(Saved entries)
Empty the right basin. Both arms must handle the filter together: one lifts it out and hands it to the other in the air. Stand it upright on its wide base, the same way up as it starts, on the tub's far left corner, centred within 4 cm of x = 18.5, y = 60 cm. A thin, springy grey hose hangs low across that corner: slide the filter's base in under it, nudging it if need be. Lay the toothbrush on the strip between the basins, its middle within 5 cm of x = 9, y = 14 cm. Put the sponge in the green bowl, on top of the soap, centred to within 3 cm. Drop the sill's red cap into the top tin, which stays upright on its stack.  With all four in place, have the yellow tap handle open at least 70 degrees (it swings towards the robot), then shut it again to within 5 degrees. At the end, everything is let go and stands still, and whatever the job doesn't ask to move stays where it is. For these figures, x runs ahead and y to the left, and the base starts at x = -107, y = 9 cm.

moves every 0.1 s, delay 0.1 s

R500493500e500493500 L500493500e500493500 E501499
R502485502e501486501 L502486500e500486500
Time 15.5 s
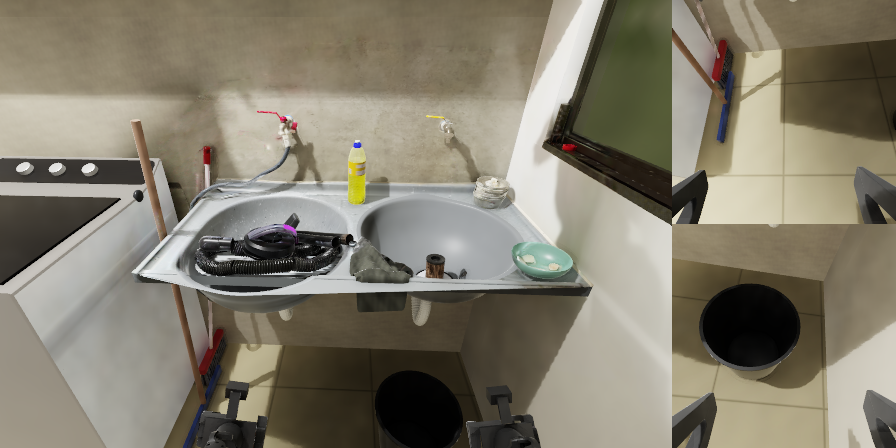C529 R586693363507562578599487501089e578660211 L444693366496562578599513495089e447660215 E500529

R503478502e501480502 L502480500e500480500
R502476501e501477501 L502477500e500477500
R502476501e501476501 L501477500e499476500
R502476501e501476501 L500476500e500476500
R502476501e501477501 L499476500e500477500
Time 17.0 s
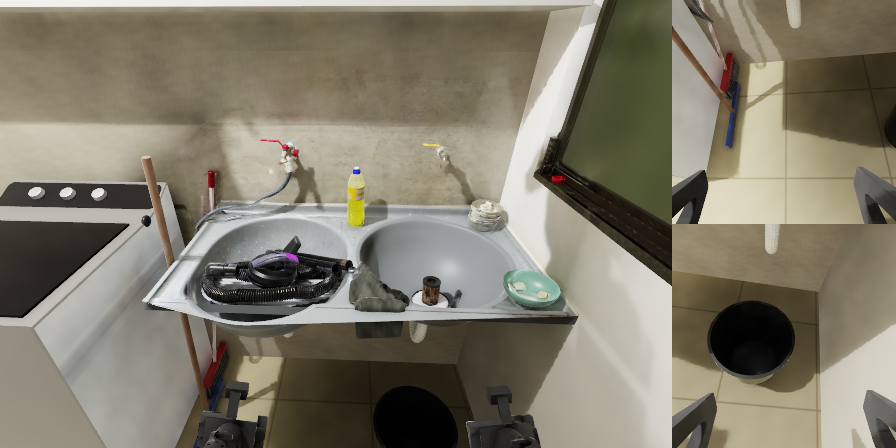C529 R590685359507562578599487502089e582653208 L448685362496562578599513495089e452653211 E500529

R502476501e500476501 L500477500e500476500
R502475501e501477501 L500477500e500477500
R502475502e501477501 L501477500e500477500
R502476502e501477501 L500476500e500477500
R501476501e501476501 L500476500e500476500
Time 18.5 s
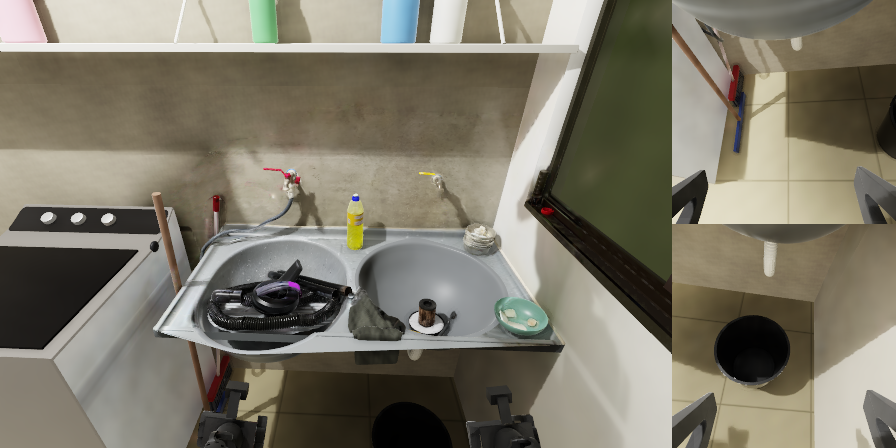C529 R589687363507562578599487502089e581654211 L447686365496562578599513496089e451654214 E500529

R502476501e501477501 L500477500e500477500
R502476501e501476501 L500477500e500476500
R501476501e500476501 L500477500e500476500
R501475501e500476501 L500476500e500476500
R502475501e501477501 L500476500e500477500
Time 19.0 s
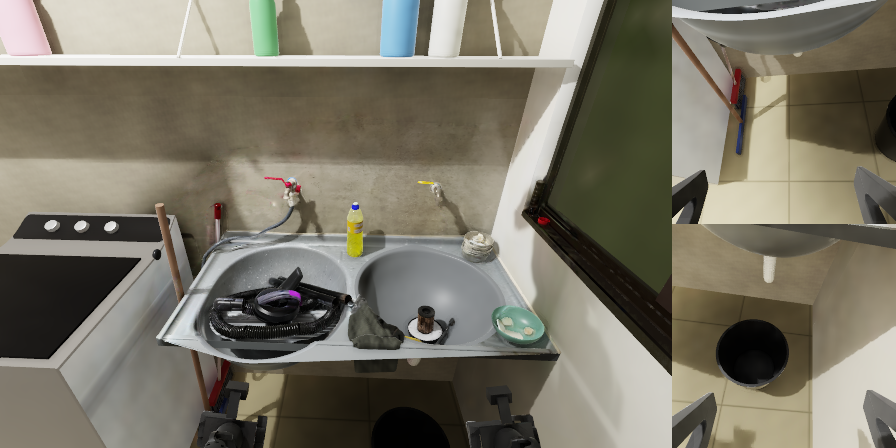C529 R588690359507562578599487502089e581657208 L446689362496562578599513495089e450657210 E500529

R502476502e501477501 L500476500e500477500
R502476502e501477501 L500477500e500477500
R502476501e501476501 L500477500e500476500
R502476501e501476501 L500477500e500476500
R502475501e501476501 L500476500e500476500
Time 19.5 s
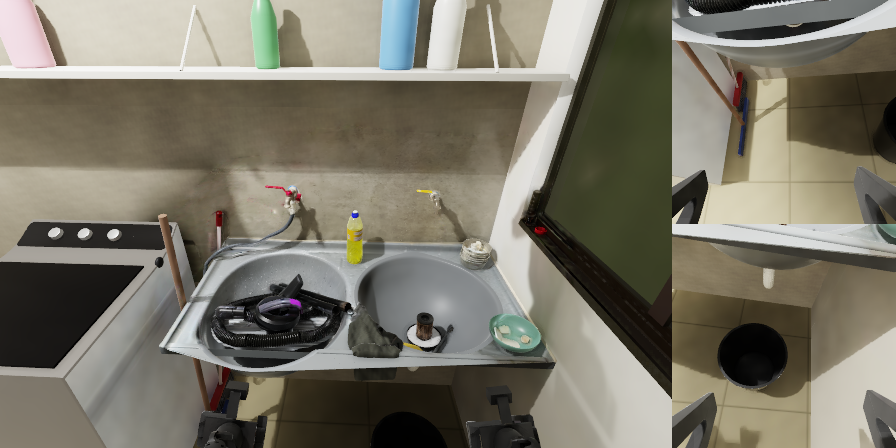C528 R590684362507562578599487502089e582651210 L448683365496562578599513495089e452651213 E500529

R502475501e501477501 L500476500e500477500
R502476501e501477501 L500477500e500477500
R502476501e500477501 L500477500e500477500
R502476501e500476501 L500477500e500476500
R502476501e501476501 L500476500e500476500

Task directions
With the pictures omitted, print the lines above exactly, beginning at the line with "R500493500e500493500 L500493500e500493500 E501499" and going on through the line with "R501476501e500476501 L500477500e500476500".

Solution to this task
R500493500e500493500 L500493500e500493500 E501499
R502485502e501486501 L502486500e500486500
Time 15.5 s
C529 R586693363507562578599487501089e578660211 L444693366496562578599513495089e447660215 E500529

R503478502e501480502 L502480500e500480500
R502476501e501477501 L502477500e500477500
R502476501e501476501 L501477500e499476500
R502476501e501476501 L500476500e500476500
R502476501e501477501 L499476500e500477500
Time 17.0 s
C529 R590685359507562578599487502089e582653208 L448685362496562578599513495089e452653211 E500529

R502476501e500476501 L500477500e500476500
R502475501e501477501 L500477500e500477500
R502475502e501477501 L501477500e500477500
R502476502e501477501 L500476500e500477500
R501476501e501476501 L500476500e500476500
Time 18.5 s
C529 R589687363507562578599487502089e581654211 L447686365496562578599513496089e451654214 E500529

R502476501e501477501 L500477500e500477500
R502476501e501476501 L500477500e500476500
R501476501e500476501 L500477500e500476500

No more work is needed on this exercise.